Interact with the charts below to explore this question.

View this post on a larger screen for the interactive version of the visualization above.

This visualization includes all countries in the Europe, Central Asia, and North America regions, between 2000 and 2013. However, María Fernanda also considered the percentage of secondary female teachers as a covariate in her analysis. You can explore the effect of this variable by clicking the following links to update the plot above. Show countries where the percentage of female teachers is less than 50%, more than 50%, or without constraint. According to María Fernanda “I explored for possible covariates that could strengthen the relationships, and that is how I chose the additional covariate of percentage of female teachers in secondary education. Therefore, the constrain of “percentage of female secondary teachers > 50%” was statistically based (in an exploratory fashion). I do think it can be interpreted, though. Since researchers are typically men, the more women working in secondary education, the more men “available” to become researchers.”

Second prize: Yuliia Khodakivska. The Boys of Mid-Summer?

The second prize entry is a very interesting correlation pointing to the fact that player salaries in Baseball are influenced by many artificial effects, such as fixed pay scales and team caps. The data shows that players born in July have the highest median salaries in the league.
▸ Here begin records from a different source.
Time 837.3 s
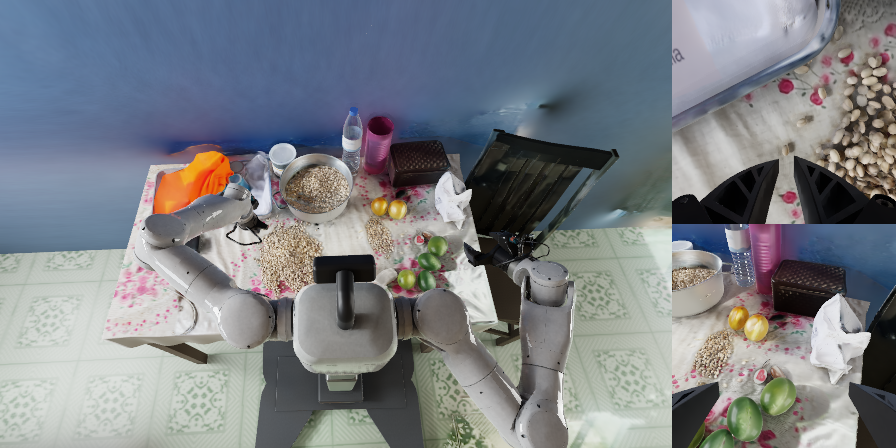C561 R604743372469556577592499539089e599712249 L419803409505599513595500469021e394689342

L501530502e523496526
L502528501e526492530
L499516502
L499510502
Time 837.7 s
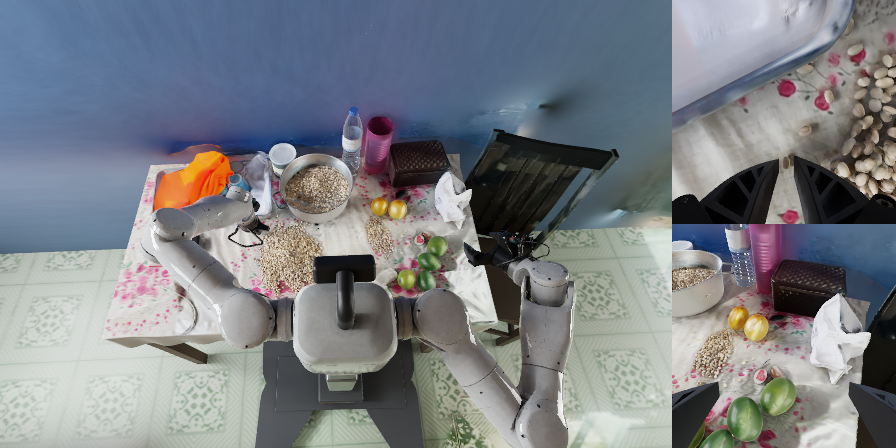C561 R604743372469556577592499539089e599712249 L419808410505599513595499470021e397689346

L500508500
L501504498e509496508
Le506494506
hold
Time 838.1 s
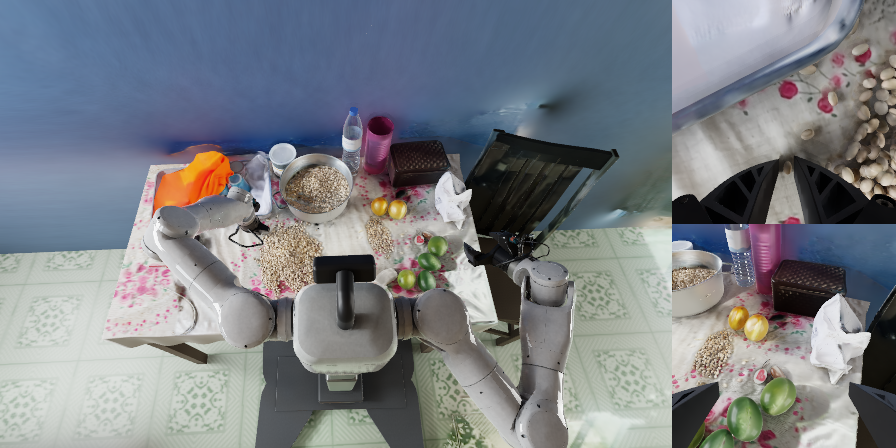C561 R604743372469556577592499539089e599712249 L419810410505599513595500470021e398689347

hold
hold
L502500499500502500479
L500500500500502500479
Somewhat related, an article from a few years ago shows that the month of birth for an American League player peaks on August, however this happens only for U.S. born players, non-U.S. players don’t seem to be born in August on significantly higher proportions.

In order to visualize all these patterns, I added the birth counts for U.S. and non-U.S. born players for each month of the year, alongside the median salary as a function of month of birth. All these numbers were derived from the 2013 release of the Lahman’s database.
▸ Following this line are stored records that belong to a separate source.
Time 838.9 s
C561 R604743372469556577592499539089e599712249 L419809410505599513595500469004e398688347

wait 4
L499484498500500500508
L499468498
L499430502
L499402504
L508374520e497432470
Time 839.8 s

Interact with the chart below to explore further.

View this post on a larger screen for the interactive version of the visualization above.

Strangely enough, the peak in the median salary occurs in July, not August as one would expect following the argument in the article. Is this a real effect, or the result of a bug in the code or data? You can download our scripts to check for yourself. Our winner told us about her initial motivation to look at this correlation. Yuliia writes, “an article called How Common Is Your Birthday? (and data source) […] It contains infographics showing that July, August, and September seem to have more births, comparing to winter times.”

Third prize: Ching-Hsing Wang. Exercise and Health

A correlation between exercise and health could also be considered “expected”, as people who exercise regularly are probably in better health than those who do not (although the link to specific causal factors is less straightforward). The source is the CDC’s Behavioral Risk Factor Surveillance System, which is a phone-based health survey conducted every year to collect data on a variety of factors (demographics, alcohol consumption, employment, etc.)

Here, I thought it would be useful to take Ching-Hsing’s original submission and make it more general in this visualization, allowing readers to explore different association patterns. In order to control, at least to some extent, for confounding effects that might be influencing both general health and exercise, I restricted the visualization to respondents younger than 50 years who don’t report activity limitation due to health problems. It is interesting to see how the proportions of health levels change between males and females and across income groups.

Interact with the chart below and toggle between sex and income.

View this post on a larger screen for the interactive version of the visualization above.

For instance, the proportion of exercising females who report excellent health is 4% higher than for exercising males in the top earning group. However, this difference reverts for lower income respondents: exercising males report higher excellent health than females. Are these patterns simply the result of random fluctuations in the sample data or due to real effects?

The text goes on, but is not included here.